In this short course, recent research advances on this front are covered. In particular, we discuss a set of novel algorithmic ideas for the automatic generation of higher-order triangle and tetrahedral meshes. They are capable of offering guarantees regarding practically relevant properties such as boundary conformance, element injectivity, and even element quality. A common scheme in these is favoring constructive techniques over optimization-centric approaches, and incrementally reducing the hard meshing problem to simpler subproblems. Using a careful algorithmic design, even the common gap between reliability in theory and in practice (in particular due to numerical issues) can be addressed.

Biography: Marcel Campen is a professor at Paderborn University, Germany, heading the Computer Science department’s Computer Graphics & Visualization group. Former affiliations include RWTH Aachen University, New York University, and Osnabrück University. His research concerns meshing, mapping, and related geometric and algorithmic challenges, in 2D and 3D, with a particular focus on aspects of reliability and robustness. His scientific contributions have been recognized by the EUROGRAPHICS Association with the Best PhD Thesis Award and the Young Researcher Award 2020 for his contributions to the field of Geometry Processing. He serves as Associate Editor for the journals Computer Graphics Forum, Computers & Graphics, and IEEE Transactions on Visualization and Computer Graphics.

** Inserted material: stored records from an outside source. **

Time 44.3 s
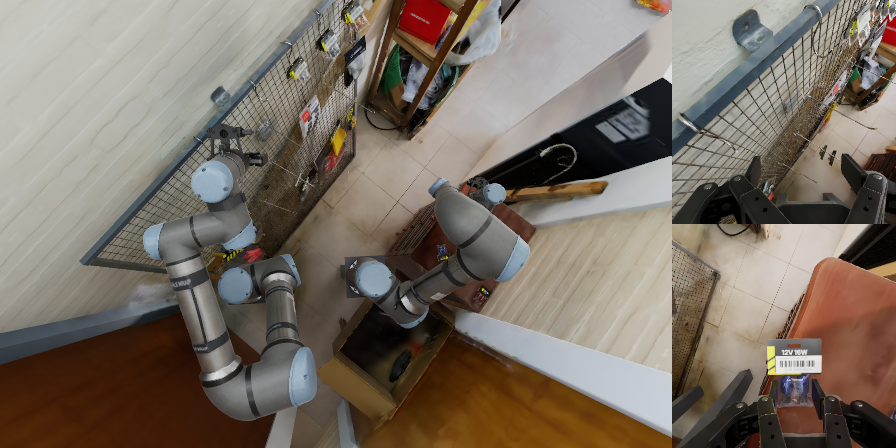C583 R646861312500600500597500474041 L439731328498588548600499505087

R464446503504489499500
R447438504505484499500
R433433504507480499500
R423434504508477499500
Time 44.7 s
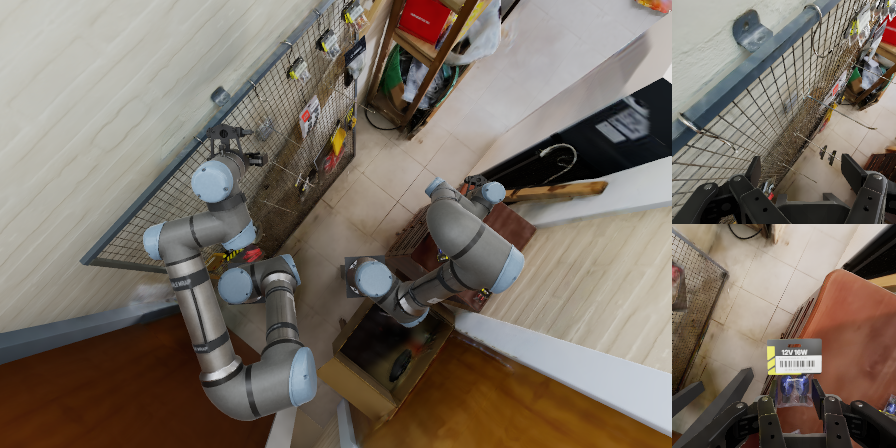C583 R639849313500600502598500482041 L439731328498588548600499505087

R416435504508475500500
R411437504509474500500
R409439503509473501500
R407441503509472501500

Interval-Based Continuous Collision Detection

Prof. Teseo Schneider

Abstract: Robust continuous collision detection (CCD) is a foundational component of geometry processing and physics simulation. Many existing CCD algorithms are prone to floating-point failures, often missing collisions or reporting false positives. This course introduces interval-based CCD, an inclusion method that guarantees conservative detection by relying on bounding computations and robust interval arithmetic. We explain the key insights behind interval root finding, interval arithmetics, bounding motion trajectories, implicit function tests, and conservative pruning. The session demonstrates how interval-based CCD integrates into simulation pipelines and how it compares in performance and reliability to other approaches (e.g., Newton-based CCD, conservative advancement).

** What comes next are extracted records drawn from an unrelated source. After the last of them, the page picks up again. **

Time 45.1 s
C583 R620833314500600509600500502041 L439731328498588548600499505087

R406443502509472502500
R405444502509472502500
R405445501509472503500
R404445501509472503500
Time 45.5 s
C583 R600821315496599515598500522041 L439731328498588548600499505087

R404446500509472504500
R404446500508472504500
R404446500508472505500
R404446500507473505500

Biography: Teseo Schneider is an Assistant Professor in Computer Science at the Univerity of Victoria, Canada. Teseo earned his Ph.D. in Computer Science from the Universita della Svizzera italiana (2017) with the thesis entitled “Theory and Applications of Bijective Barycentric Mappings.” He earned a PostdocMobility fellowship from the Swiss National Science Foundation (SNSF) to pursue his research at the Courant Institute of Mathematical Science at the New York University, aiming to bridge physical simulations and geometry. His research interests are finite element simulations, mathematics, discrete differential geometry, and geometry processing. Teseo is the leading developer of Polyfem, a flexible and easy-to-use Finite Element Library. He is one of the maintainers of libigl and a contributor to wild meshing, a 2D and 3D robust meshing library. In 2022, Teseo was awarded the Young Investigator Award by Shape Modelling International and the Cowie Faculty Innovation Award by the Univerity of Victoria. In 2024 he was awarded the Early Career Researcher Award from Graphics Interface.